Share your dilemmas and get honest opinions from other Mumsnetters.

Daughter has just started driving

55 replies

HildegardeCrowe · 22/09/2021 15:37

DD aged 21 has just bought her first car and is driving for the first time since taking her test over 3 years ago. She’s away at uni now after the summer doing a postgrad course. She’s a bit nervous but gaining in confidence. AIBU to ask her to message me when she’s reached her destination after a long journey (she’s doing a 4 hour trip to Cornwall this weekend for eg). Or just rely on the fact that if anything bad happened, the police would contact us. Don’t want to be too much of a helicopter mum.

OP posts:
Iamnotminterested · 22/09/2021 15:39

Absolutely no hesitation here in asking her to ring when she's arrived, I would do that with my DH and he with me.

MoonbeamSprinkles · 22/09/2021 15:39

Ha!
I’m in my mid thirties and have just bought my first car.
Both my mum and husband expect a text when I arrive somewhere 🤣

I think it’s fine to ask but also she’s an adult so if she says no just respect that.

tttigress · 22/09/2021 15:41

I think asking her to messy you is not being unreasonable, however don't m
panic if she forgets.

Did she not get any time behind the wheel in the summer in a more controlled environment?

I did a similar thing, took the test at 18, then didn't need a car until I was 24, so it was a bit nerve wracking, particular as I bought a brand new car, I actually ended up taking about 5 more lessons, then my dad helped me go on a few test drives.

girlmom21 · 22/09/2021 15:44

At 21 I wouldn't have texted my parents to let them know I arrived safe.
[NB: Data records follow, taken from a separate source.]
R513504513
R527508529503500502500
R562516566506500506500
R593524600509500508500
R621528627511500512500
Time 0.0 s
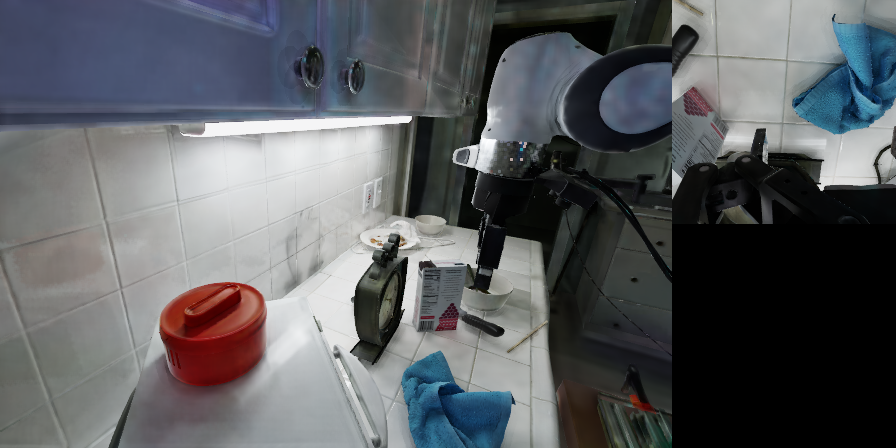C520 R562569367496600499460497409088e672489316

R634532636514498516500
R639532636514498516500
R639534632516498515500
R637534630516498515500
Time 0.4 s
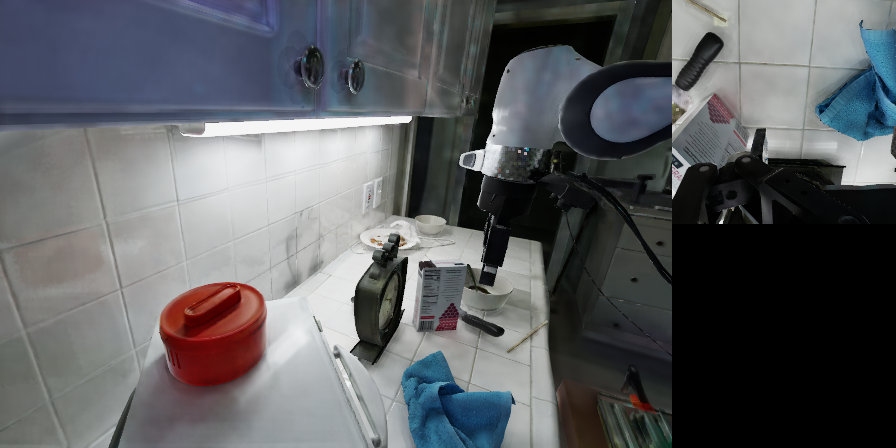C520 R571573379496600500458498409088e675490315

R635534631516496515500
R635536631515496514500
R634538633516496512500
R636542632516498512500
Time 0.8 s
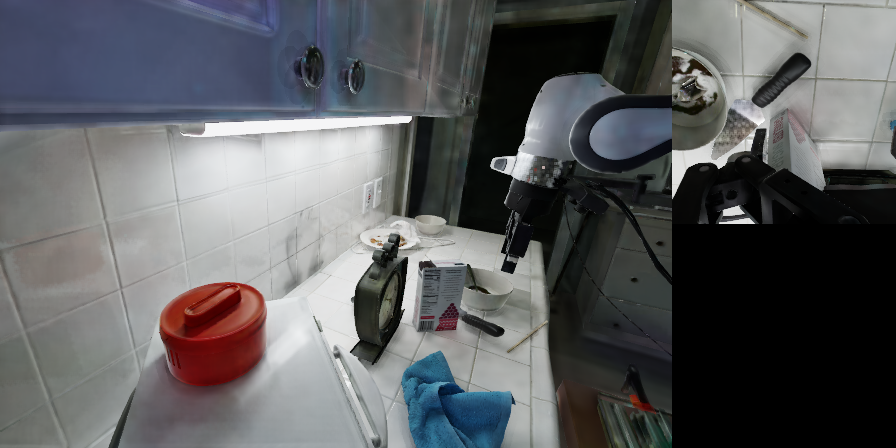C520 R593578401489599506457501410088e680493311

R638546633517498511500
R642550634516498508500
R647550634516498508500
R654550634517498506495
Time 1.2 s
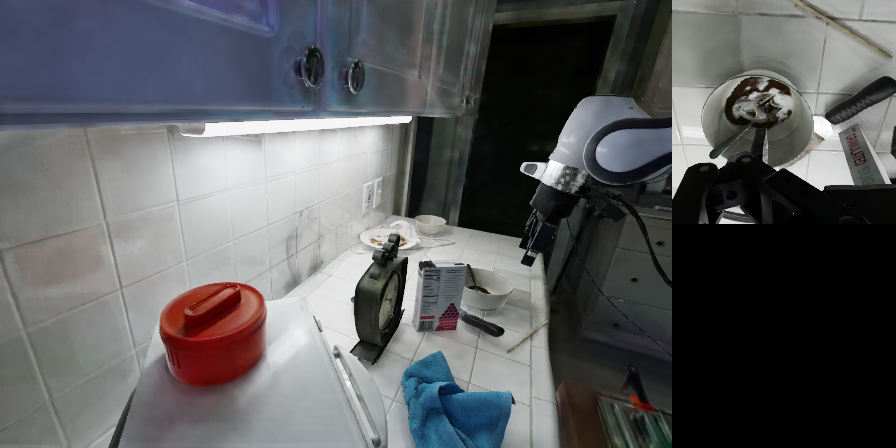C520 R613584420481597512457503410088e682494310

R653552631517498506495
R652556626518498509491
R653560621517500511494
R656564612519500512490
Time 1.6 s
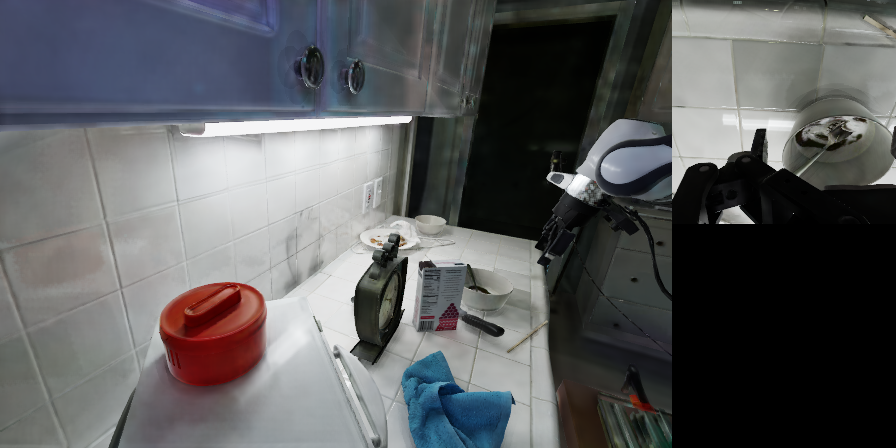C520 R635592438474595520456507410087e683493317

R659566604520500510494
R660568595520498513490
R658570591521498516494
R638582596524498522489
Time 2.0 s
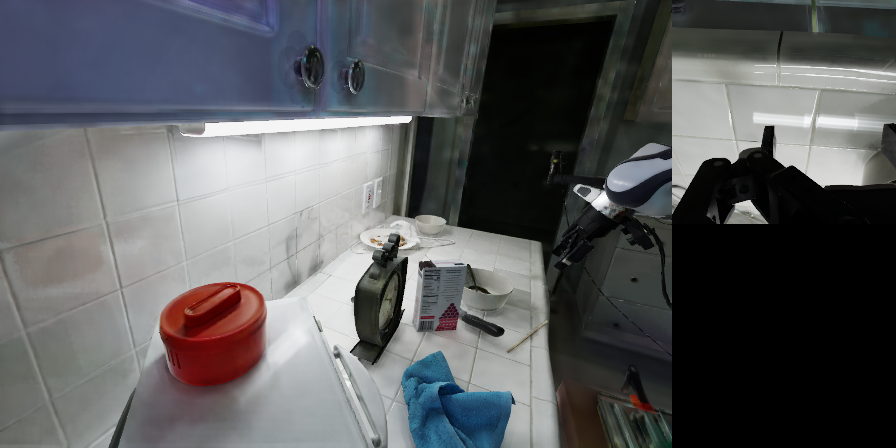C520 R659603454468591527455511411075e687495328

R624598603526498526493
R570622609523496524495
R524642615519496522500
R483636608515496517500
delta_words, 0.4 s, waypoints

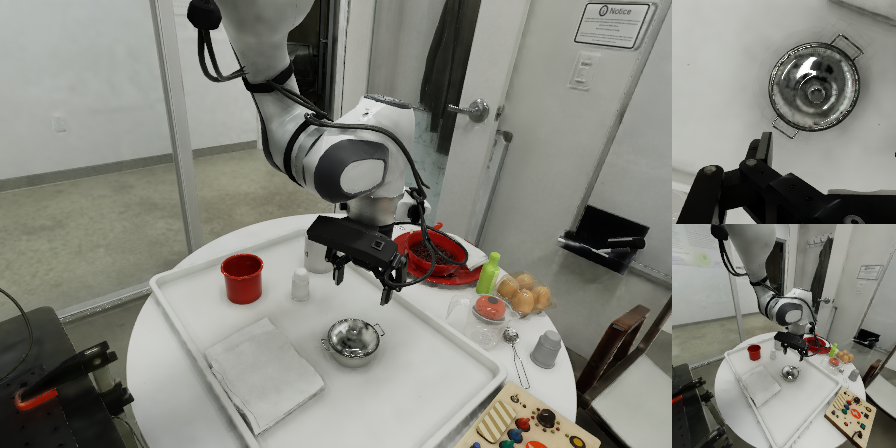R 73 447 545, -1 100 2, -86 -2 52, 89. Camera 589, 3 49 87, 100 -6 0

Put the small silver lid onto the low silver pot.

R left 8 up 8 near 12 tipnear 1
She's an adult. Just trust her.

Blommingfun · 22/09/2021 15:51

My mum used to ask me to do this and I found it really annoying. If I got delayed, or if I changed my plans I had to remember to let her know. And sometimes I didn't want her to know that I wasn't driving to Cornwall or where ever anymore because I'd had a better offer!! She's at university, probably doing lots of things that you would consider 'risky' but you don't know about them. She's passed her test and is considered road safe, let her get on with her life.

LorneSausage · 22/09/2021 15:51

I think it depends a bit on whether she’s driving to meet people or arriving somewhere on her own. Also let her know that a quick ‘got here safely’ is fine if she’s tired or just doesn’t want a conversation.

fluffiphlox · 22/09/2021 15:53

I always text my husband on arrival when I drive somewhere. And he me.

Fluffypastelslippers · 22/09/2021 15:54

@girlmom21

At 21 I wouldn't have texted my parents to let them know I arrived safe. She's an adult. Just trust her.

This ^

That said my own DD is 20 and we communicate a lot so if she was embarking on a long journey it would be usual for her to message when she had arrived.

icedcoffees · 22/09/2021 15:55

I do think YABU. If on the off-chance something does happen, you'll be told as soon as possible.

As an aside, if you've told her to text and she's delayed for some reason (traffic, etc.) you'll sit there working yourself up into a panic over nothing because she's not text to your schedule.

Bagelsandbrie · 22/09/2021 15:56

I’d be very anxious if she literally hasn’t driven at all since she passed her test 3 years ago…! Shock If I was her I’d want a couple of refresher lessons.

HunterAngel · 22/09/2021 15:58

I’m 37, been driving for over ten years and still text my parents to let them know I’ve arrived safely after a long journey!

TrampolineForMrKite · 22/09/2021 15:59

Well I’m almost twice your daughters age and I still let my parents know I’m there after a long drive, so I think it’s a totally reasonable thing to ask!

Have you got iPhones? Me, my parents and siblings and husband are all on my “Find my Friends” (as I am on theirs) which is great for worriers. Never look at it to “check up on” anyone, but we are all anxious people and this has really helped all of our mental health around this sort of thing. Can’t recommend it highly enough.

SheABitSpicyToday · 22/09/2021 15:59

My dad still makes me text him when I arrive home from his and I’m 27.

Snaketime · 22/09/2021 15:59

I'm 32, been driving over 10 years and my mum still asks me to let her know when I get to my destination if I am driving long distance. YANBU

Kaley3043 · 22/09/2021 16:00

Pretty normal thing to do - texting when you arrive at a destination after a long trip. We do it here and not new drivers! Just ask her to send you a quick text. Won't take her more than a few seconds 😃

campion · 22/09/2021 16:01

Totally reasonable. DS usually asks me to text him when I get home after visiting him (100+miles) .
Just a sign of caring, not interfering.

TaraR2020 · 22/09/2021 16:01

I've been driving for 15 and my parents still expect such texts after much shorter journeys.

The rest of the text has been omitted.